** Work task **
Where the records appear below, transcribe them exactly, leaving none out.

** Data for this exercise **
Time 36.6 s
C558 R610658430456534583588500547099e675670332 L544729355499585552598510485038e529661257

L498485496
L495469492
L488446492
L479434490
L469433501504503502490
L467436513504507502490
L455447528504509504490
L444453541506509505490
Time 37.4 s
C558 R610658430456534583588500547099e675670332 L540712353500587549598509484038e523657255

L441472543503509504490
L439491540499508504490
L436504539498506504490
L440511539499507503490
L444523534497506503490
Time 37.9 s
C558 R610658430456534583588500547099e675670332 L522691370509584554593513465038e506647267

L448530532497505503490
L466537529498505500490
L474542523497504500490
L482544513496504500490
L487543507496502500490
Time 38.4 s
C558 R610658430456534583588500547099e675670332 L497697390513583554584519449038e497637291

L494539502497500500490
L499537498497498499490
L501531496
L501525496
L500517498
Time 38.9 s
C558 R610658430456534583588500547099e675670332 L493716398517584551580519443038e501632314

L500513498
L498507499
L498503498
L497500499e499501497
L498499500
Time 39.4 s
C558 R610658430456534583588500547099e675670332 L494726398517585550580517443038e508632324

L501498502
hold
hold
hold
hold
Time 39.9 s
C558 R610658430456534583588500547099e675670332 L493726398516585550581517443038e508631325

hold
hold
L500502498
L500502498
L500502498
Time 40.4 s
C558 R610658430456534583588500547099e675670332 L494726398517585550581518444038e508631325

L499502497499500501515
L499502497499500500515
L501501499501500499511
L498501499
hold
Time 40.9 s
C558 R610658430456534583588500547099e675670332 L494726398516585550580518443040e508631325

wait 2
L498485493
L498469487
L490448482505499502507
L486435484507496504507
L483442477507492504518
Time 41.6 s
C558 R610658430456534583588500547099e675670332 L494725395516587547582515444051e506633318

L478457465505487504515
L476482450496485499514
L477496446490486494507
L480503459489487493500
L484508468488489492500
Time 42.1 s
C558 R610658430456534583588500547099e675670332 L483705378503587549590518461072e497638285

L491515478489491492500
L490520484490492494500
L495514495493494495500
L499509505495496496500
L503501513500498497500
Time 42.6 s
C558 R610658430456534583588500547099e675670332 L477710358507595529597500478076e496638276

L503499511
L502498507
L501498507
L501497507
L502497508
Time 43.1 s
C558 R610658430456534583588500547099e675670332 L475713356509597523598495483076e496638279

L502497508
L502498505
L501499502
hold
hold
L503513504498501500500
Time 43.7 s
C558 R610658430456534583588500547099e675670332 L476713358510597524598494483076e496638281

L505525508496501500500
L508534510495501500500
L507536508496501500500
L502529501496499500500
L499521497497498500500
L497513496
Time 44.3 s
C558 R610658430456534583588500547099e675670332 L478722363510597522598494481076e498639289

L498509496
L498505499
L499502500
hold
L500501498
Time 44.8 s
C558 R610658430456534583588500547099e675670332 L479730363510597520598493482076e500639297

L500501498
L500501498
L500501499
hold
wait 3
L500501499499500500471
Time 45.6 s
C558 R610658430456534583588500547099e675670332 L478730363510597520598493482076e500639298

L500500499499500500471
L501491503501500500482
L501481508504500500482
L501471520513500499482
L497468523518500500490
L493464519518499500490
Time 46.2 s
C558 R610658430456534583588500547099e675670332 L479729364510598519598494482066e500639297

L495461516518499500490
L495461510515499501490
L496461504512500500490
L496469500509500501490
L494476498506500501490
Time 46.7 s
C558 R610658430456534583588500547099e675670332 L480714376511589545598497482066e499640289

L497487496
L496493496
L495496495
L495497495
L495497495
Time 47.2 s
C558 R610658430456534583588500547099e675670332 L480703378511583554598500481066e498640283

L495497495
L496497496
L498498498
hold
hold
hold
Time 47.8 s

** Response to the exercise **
Time 36.6 s
C558 R610658430456534583588500547099e675670332 L544729355499585552598510485038e529661257

L498485496
L495469492
L488446492
L479434490
L469433501504503502490
L467436513504507502490
L455447528504509504490
L444453541506509505490
Time 37.4 s
C558 R610658430456534583588500547099e675670332 L540712353500587549598509484038e523657255

L441472543503509504490
L439491540499508504490
L436504539498506504490
L440511539499507503490
L444523534497506503490
Time 37.9 s
C558 R610658430456534583588500547099e675670332 L522691370509584554593513465038e506647267

L448530532497505503490
L466537529498505500490
L474542523497504500490
L482544513496504500490
L487543507496502500490
Time 38.4 s
C558 R610658430456534583588500547099e675670332 L497697390513583554584519449038e497637291

L494539502497500500490
L499537498497498499490
L501531496
L501525496
L500517498
Time 38.9 s
C558 R610658430456534583588500547099e675670332 L493716398517584551580519443038e501632314

L500513498
L498507499
L498503498
L497500499e499501497
L498499500
Time 39.4 s
C558 R610658430456534583588500547099e675670332 L494726398517585550580517443038e508632324

L501498502
hold
hold
hold
hold
Time 39.9 s
C558 R610658430456534583588500547099e675670332 L493726398516585550581517443038e508631325

hold
hold
L500502498
L500502498
L500502498
Time 40.4 s
C558 R610658430456534583588500547099e675670332 L494726398517585550581518444038e508631325

L499502497499500501515
L499502497499500500515
L501501499501500499511
L498501499
hold
Time 40.9 s
C558 R610658430456534583588500547099e675670332 L494726398516585550580518443040e508631325

wait 2
L498485493
L498469487
L490448482505499502507
L486435484507496504507
L483442477507492504518
Time 41.6 s
C558 R610658430456534583588500547099e675670332 L494725395516587547582515444051e506633318

L478457465505487504515
L476482450496485499514
L477496446490486494507
L480503459489487493500
L484508468488489492500
Time 42.1 s
C558 R610658430456534583588500547099e675670332 L483705378503587549590518461072e497638285

L491515478489491492500
L490520484490492494500
L495514495493494495500
L499509505495496496500
L503501513500498497500
Time 42.6 s
C558 R610658430456534583588500547099e675670332 L477710358507595529597500478076e496638276

L503499511
L502498507
L501498507
L501497507
L502497508
Time 43.1 s
C558 R610658430456534583588500547099e675670332 L475713356509597523598495483076e496638279

L502497508
L502498505
L501499502
hold
hold
L503513504498501500500
Time 43.7 s
C558 R610658430456534583588500547099e675670332 L476713358510597524598494483076e496638281

L505525508496501500500
L508534510495501500500
L507536508496501500500
L502529501496499500500
L499521497497498500500
L497513496
Time 44.3 s
C558 R610658430456534583588500547099e675670332 L478722363510597522598494481076e498639289

L498509496
L498505499
L499502500
hold
L500501498
Time 44.8 s
C558 R610658430456534583588500547099e675670332 L479730363510597520598493482076e500639297

L500501498
L500501498
L500501499
hold
wait 3
L500501499499500500471
Time 45.6 s
C558 R610658430456534583588500547099e675670332 L478730363510597520598493482076e500639298

L500500499499500500471
L501491503501500500482
L501481508504500500482
L501471520513500499482
L497468523518500500490
L493464519518499500490
Time 46.2 s
C558 R610658430456534583588500547099e675670332 L479729364510598519598494482066e500639297

L495461516518499500490
L495461510515499501490
L496461504512500500490
L496469500509500501490
L494476498506500501490
Time 46.7 s
C558 R610658430456534583588500547099e675670332 L480714376511589545598497482066e499640289

L497487496
L496493496
L495496495
L495497495
L495497495
Time 47.2 s
C558 R610658430456534583588500547099e675670332 L480703378511583554598500481066e498640283

L495497495
L496497496
L498498498
hold
hold
hold
Time 47.8 s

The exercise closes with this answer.